Several thousand Kurdish villages were destroyed, forcing residents to live in appalling camps. In at least 40 cases, Iraqi forces under Saddam’s cousin, Ali Hassan al-Majid, used chemical weapons to kill and chase Kurds from their villages. Then, during the Anfal campaign from February to September 1988, Iraqi troops swept through the highlands of Iraqi Kurdistan rounding up everyone who remained in government-declared “prohibited zones.” Some 100,000 Kurds, mostly men and boys, were trucked to remote sites and executed. Only seven are known to have escaped.
The full scope of the Anfal horror became known only after Saddam’s defeat in the Gulf War. The Iraqi military’s withdrawal from the region in October 1991 after the imposition of a no-fly zone made it feasible for the first time in years for outsiders to reach the area.
Human Rights Watch investigators took advantage of this opening to enter northern Iraq and document Saddam’s crimes. Some 350 witnesses and survivors were interviewed. Mass graves were exhumed. And Kurdish rebels were convinced to hand over some 18 tons of documents that they had seized during the brief post-war uprising from Iraqi police stations. These documents were airlifted to Washington, where Human Rights Watch researchers poured through this treasure trove of information about the inner workings of a ruthless regime.
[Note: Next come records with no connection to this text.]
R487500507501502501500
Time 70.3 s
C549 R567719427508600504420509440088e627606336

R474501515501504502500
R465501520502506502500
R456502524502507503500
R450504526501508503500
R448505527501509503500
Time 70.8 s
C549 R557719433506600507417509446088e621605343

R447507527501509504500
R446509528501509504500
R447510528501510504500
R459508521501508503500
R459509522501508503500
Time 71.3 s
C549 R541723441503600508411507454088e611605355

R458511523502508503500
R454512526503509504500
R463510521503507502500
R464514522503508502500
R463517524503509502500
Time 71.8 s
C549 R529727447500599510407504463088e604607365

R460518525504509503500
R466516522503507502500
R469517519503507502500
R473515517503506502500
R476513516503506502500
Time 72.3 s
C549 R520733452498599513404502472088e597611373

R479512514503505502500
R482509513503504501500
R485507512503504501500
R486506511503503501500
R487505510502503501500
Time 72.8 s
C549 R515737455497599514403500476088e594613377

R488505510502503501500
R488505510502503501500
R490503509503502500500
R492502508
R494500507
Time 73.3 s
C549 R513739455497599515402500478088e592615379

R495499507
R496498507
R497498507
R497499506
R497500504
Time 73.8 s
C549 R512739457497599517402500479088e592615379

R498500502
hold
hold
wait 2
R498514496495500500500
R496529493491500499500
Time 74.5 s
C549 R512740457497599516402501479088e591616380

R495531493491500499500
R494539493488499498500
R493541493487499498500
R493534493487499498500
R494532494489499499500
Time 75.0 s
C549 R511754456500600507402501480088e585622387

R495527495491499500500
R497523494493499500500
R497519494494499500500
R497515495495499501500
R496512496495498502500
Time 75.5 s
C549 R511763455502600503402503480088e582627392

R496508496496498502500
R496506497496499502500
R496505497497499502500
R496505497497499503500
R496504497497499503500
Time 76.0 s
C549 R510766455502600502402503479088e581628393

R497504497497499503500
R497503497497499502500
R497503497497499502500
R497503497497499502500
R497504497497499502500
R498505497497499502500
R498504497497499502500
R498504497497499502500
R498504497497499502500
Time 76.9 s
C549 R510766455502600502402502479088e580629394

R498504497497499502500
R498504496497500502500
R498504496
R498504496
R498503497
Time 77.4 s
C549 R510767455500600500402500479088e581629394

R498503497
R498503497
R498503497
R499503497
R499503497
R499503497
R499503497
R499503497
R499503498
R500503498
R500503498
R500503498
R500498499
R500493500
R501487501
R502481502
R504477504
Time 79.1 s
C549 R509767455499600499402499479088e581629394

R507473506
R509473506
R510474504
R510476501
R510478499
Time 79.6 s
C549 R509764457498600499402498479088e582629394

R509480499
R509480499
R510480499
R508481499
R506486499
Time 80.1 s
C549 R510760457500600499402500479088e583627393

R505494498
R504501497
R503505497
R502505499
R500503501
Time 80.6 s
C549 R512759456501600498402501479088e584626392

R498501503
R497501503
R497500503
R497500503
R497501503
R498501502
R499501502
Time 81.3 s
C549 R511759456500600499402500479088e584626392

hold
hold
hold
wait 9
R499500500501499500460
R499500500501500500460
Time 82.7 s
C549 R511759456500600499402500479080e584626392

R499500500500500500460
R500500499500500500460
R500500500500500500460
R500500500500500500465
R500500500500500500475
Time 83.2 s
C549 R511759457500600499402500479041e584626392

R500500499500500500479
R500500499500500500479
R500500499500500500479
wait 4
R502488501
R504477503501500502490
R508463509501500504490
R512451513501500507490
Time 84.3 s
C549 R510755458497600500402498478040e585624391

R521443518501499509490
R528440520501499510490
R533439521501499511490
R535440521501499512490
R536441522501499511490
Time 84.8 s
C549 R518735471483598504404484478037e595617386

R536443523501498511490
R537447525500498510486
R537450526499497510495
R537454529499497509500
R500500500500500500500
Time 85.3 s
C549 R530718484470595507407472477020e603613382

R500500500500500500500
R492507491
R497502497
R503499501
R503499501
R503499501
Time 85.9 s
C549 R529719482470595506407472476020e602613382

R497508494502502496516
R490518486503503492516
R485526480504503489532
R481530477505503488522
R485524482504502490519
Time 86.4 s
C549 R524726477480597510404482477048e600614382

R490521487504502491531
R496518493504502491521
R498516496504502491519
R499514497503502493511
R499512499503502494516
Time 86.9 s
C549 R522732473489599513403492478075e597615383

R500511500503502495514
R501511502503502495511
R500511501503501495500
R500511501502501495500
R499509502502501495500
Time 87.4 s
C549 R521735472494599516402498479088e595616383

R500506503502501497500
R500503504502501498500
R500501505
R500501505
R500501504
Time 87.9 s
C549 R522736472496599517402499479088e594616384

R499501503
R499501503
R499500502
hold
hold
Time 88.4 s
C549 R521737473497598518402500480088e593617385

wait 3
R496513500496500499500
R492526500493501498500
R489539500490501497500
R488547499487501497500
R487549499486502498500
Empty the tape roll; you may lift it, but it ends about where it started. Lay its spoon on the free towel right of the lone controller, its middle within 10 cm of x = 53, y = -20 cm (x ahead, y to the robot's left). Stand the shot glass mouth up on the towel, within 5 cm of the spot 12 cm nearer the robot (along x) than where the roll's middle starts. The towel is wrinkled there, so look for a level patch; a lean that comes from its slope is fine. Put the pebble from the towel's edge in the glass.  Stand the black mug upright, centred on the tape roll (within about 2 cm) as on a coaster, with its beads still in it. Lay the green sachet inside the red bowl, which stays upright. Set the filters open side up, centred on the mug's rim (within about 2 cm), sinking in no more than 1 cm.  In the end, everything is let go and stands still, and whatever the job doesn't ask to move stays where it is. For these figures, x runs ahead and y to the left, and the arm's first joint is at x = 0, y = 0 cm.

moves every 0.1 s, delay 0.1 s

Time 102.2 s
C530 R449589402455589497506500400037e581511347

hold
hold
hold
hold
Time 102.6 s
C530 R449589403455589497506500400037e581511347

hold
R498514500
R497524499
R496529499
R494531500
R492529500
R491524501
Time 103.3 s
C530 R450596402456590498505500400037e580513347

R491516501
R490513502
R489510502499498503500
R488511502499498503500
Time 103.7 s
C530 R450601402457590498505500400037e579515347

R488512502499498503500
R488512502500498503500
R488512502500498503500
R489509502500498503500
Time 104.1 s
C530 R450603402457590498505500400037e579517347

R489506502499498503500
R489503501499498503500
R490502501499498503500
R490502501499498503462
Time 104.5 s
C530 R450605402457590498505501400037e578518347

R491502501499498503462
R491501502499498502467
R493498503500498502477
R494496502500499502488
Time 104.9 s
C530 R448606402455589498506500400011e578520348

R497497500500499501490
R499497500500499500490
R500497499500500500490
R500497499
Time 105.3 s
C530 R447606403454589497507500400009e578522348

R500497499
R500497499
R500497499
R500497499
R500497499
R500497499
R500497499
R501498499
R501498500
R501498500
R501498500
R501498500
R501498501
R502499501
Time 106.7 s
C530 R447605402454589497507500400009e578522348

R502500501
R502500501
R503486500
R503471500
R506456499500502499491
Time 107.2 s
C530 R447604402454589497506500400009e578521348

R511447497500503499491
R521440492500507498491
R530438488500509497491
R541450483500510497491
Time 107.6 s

With this extraordinarily detailed evidence of genocide, Human Rights Watch launched a campaign to bring Saddam to justice. At the time the U.N. Security Council was creating special tribunals for Rwanda and the former Yugoslavia, but there was no consensus for similar action on Iraq. France and Russia, each with extensive business interests in Iraq, threatened to wield their veto. China, worried about analogies to its treatment of Tibetans, was disinclined to support an International Criminal Tribunal for Iraq. With no International Criminal Court then in the works, and the Pinochet option of exercising universal jurisdiction in national courts not yet widely recognized, the prospect of criminal prosecution was remote.